Ellis was walking around with a double-magnum of 2010 Ovid OVID, their top Cabernet Sauvignon. It was to say the least, interesting. Not my favorite vintage, and yet, this wine was thick, rich, unfiltered looking, almost dirty, with gorgeous garrigue and dried fruits, complex secondary blackberry and plum, cassis and lead pencil notes. A point of privilege here – this reminds me, almost exactly of the 2010 Chateau Montrose which I had about a year ago, and remember fondly. I will say the Ovid is a bit more “advanced” than the Montrose, but similar nonetheless. That’s a compliment, no matter what.
Later, Ellis and his Kentucky Derby-ready suit (which I love) brought out the 2011 Ovid OVID, which continued the theme of “off-vintages,” demonstrating a remarkable attention to detail by this house. It was so much younger than the 10—youthful, expressive, with a nose of bright red cherries, dark cherries, and chocolate-covered strawberries. It was rich and super-expressive in the mouth, complex, and with a fabulous finish. How on earth could this be a 2011 Napa wine, I wondered.
Inside the tasting room, where a fellow wine-taster spilled his Ovid OVID on my leather shoes by accident, we tried the 2015 Ovid OVID, which to me was my wine of the day. (I actually wrote this note) A deep-seeker nose, red fruited, a fascinating intertwining of red and black exotic fruits, perfumed with crushed flowers, violets, teaberry, and ripe, round, generous full flavors, and gripping acidity. The tannins are present, but tame. The long finish lingers for a full minute.
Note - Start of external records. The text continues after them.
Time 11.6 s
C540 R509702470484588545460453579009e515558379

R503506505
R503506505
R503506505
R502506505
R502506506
Lastly, the celebrated 2021, and frankly, the only non-controversial vintage of the whole day, seemingly, was, in a word, spectacular. I had occasion to try Ovid’s Premier Napa Valley offering a few months ago, and although I didn’t write about it, it was to me, the best wine of the entire tasting. Why did I not write about that? Well, it was so far beyond many of the other offerings, I wondered if I was being too obvious – made for too short a story, actually. Today, the 2021 Ovid OVID is a dark chocolate, crème de cassis, violet, and wildflower scented masterpiece. Full of wild chaparral, conifer, light Luxardo cherry syrup, blackberry confit, blueberries, and deftly lifted acidity. There’s a touch of sweet vanilla, exotic floral notes, and solid, almost massive fruit, assembled carefully and thoughtfully arranged like an acoustically perfect Roman theatre. Cherry blossoms, orchids, fresh pressed bing cherries – so much I struggle to describe it. Flowers, minerals, cherry cream, blossoms, blackberries, earth and spice, and a cool redwood grove. Too young to drink now, but who cares?
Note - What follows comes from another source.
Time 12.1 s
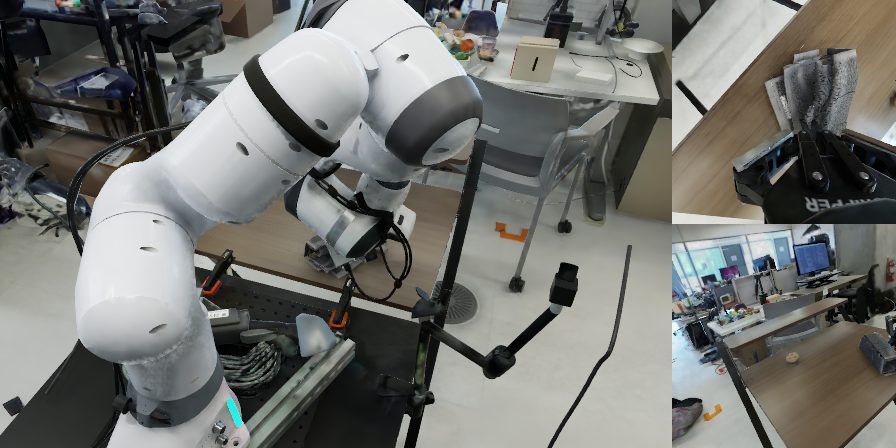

What Ovid is doing is the same thing as most great Napa wineries. They are just doing it better. Through graceful hospitality, awe-inspiring vistas, mindful experimentation, and an unapologetic style that integrates red fruits with the black, acid with ripeness, balance above all, and rare levels of honest complexity, Ovid is, without a doubt, one of the three or four greatest wineries in this region, full stop. If they were a Bordeaux, we’d think them Ausone, Le Pin, or Leoville-Barton, or a Napa version thereof - I think Ausone.
Great post, for a lover of French Bordeaux!
Beautiful post, Jim. This is what good living is all about.